Checks Before Moving On

  • token_budget_present: every LLM-backed route has an input-token cap, an output-token cap, and a defined action when the cap is exceeded.
  • latency_budget_present: every LLM-backed route has p50/p95/p99 targets and, where streaming, a time-to-first-token target.
  • model_class_chosen: every route names a primary model, a fallback model or refusal contract, and any cascade conditions.
  • serving_capacity: every production route has quota, concurrency, input/output processing saturation, resource-exhaustion signals, and capacity-change owner.
  • cache_strategy_specified: cache layers in use have scope, TTL, invalidation rule, and a target or measured hit rate.
  • retry_bound: retry count, backoff, timeout, idempotency, and worst-case per-call token cost are computed.
  • degradation_path_specified: each failure mode (unavailable, rate-limited, over-budget, malformed) has a user-visible contract and is rehearsed.
  • cost_attribution: every call is tagged by route, feature, and tenant where applicable; spend can be sliced by tag.
  • tail_alerting: alerts cover token-budget breach, resource exhaustion, tail-latency regression, cache-hit regression, fallback rate, retry amplification, and per-tenant cost anomaly.
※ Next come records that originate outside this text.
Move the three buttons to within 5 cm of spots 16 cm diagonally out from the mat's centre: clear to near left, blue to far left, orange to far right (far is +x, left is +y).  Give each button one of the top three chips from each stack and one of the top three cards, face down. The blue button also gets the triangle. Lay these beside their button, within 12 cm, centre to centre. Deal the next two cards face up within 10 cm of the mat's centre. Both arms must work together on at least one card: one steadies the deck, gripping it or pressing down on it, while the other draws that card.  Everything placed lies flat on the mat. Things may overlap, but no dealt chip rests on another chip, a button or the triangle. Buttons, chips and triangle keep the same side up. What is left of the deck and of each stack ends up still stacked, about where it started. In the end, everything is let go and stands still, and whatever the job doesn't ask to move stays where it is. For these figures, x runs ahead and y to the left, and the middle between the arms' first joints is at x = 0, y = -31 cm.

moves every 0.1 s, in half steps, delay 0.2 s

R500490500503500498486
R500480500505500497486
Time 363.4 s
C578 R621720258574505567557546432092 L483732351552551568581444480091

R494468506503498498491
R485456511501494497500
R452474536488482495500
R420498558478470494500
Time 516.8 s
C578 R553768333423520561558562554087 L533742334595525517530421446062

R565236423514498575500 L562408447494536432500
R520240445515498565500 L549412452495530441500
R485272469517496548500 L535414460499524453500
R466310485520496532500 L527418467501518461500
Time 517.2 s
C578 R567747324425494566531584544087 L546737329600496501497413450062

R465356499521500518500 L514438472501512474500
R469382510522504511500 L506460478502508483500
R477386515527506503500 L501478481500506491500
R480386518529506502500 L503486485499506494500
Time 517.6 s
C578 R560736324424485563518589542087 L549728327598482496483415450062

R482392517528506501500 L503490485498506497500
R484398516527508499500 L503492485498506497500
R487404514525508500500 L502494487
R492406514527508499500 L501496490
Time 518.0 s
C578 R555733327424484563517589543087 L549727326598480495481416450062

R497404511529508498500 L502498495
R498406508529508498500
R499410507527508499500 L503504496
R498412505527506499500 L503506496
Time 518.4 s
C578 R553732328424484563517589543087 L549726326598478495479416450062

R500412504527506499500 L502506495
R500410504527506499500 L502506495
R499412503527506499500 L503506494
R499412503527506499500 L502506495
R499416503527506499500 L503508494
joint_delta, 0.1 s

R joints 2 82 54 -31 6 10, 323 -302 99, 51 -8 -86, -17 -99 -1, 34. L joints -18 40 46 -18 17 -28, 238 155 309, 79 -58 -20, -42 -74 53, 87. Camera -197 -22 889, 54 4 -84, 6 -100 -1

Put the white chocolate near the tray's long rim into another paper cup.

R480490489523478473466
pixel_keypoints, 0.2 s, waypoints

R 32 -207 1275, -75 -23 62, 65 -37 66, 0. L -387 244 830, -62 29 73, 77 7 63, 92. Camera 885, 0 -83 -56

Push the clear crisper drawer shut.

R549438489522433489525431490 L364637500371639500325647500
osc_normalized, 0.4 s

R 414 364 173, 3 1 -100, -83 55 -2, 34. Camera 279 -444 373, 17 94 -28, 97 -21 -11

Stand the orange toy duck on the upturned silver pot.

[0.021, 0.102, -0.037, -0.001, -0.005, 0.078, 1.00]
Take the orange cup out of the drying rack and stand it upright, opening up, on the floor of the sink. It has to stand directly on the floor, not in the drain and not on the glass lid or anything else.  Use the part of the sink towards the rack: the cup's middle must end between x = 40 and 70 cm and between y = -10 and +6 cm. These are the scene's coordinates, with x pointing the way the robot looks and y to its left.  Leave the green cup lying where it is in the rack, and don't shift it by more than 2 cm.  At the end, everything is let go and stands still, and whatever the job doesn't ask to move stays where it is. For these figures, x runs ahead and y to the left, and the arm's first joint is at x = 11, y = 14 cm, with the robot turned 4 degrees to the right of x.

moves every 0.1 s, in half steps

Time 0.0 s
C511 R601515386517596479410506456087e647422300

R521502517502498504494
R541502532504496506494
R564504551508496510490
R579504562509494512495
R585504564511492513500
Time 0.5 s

Red Flags - Stop And Rework

  • The route has no input or output token cap and assembles its prompt by appending whatever the caller passes.
  • Latency is reported as average only and the tail is not measured.
  • A retry storm during a partial provider outage doubled or tripled spend and no retry cap or circuit broke the loop.
  • Schema-constrained or tool-call output retries silently until success, with no reattempt cap.
  • Cache "works" but hit rate is unmeasured; cost behavior changes when the prompt template is edited and no owner notices.
  • The fallback path is documented but has never been exercised; provider failure produces a real outage.
  • Spend is reported in aggregate only and per-tenant or per-feature cost cannot be sliced.
  • Streaming is used for latency optics but the caller still waits for the full response before rendering.

Common Mistakes

Mistake Correction
Picking the largest model by default Match the smallest acceptable model to the route's quality bar; name the fallback.
Treating the prompt as free-form Cap input tokens at the assembler and reject prompts that exceed the budget.
Caching without scope rules Scope cache by tenant where prompts contain tenant data; state TTL and invalidation.
Unbounded retries on schema failures Cap reattempts; treat schema failure as a counted failure mode.
Average-latency budgets Budget p95 and p99; for interactive paths, also budget time-to-first-token.
No degraded contract Define what the user sees when the primary model is unavailable; rehearse it.
Aggregate spend only Tag every call by route, feature, and tenant; alert on per-tag anomalies.
Confusing cache layers Distinguish prompt-prefix, embedding, full-response, and semantic caches; each has different determinism.